“I didn’t mean to hurt ze tittens,” he sobbed. “Would it have hurted ’em wivvout we poted ’em, Tritet?”

“I guess not,” said Cricket, comforting her pet. “P’rhaps it didn’t hurt them so very much this time, only remember, you must never do it again.”

“No, me won’t ever pote ’em aden,” promised Kenneth.

Then, this part of the afternoon’s programme being over, the children ran away further along the stream to play, while Cricket and Eunice sat down on the bank, skipping stones. Baby Craig slept peacefully in his carriage, and the nurses gossiped and crocheted together.

Presently the girls went a little distance down the bank, and crossed on the stepping-stones. Lovely cardinal flowers grew in abundance further up, and they picked big bunches of them. Faintly, from some distance up the stream, came the children’s voices, but they were out of sight of the older ones, on account of the overhanging bushes that bordered the stream above them, on both sides. An hour of the sultry afternoon slipped by. The girls still sat idly by the brookside, for it was far too hot for the least exertion. At last, Eliza, who was not usually so careless, suddenly bethought herself of her neglected charges.

“Miss Eunice,” she called across the stream, coming up opposite to where the girls sat, “have you seen the children?”
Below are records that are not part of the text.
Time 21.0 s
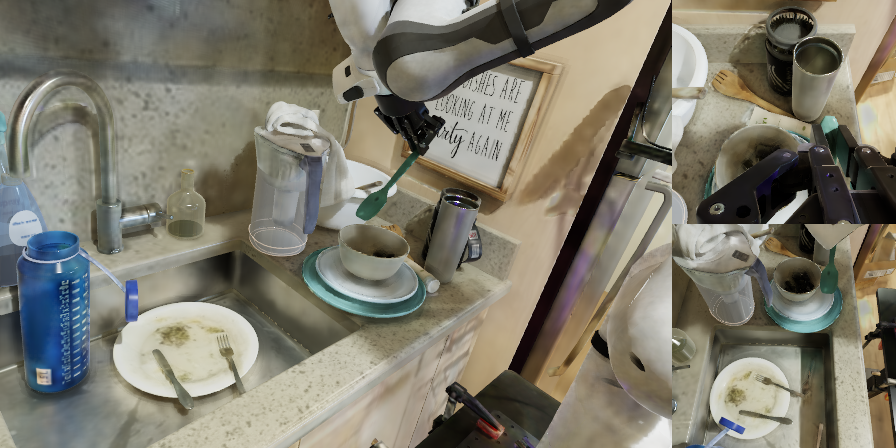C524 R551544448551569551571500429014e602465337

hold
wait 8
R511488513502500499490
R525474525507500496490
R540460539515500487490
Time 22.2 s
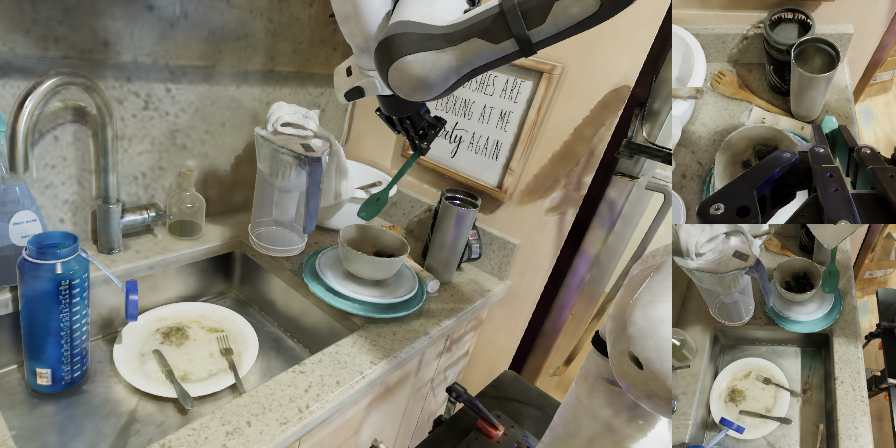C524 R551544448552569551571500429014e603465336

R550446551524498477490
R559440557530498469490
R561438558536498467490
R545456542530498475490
“They went up the brook, I think, ’Liza, and I have not thought of them since. I hope nothing has happened to them,” said Eunice, anxiously.

“Oh, I guess not,” returned Eliza, but she set off rapidly up the stream. Some distance beyond there was a tiny cottage, where there lived a poor widow, a young Scotchwoman, with several little children. Eliza had sometimes taken the twins there, and it occurred to her that they might have wandered there now by themselves.

But in another minute the little ones came in sight, running in great excitement.

“Elspeth falled in the water,” shrieked Helen, while still far off. Elspeth was the Scotchwoman’s two-year-old baby. “We sawed her fall in.”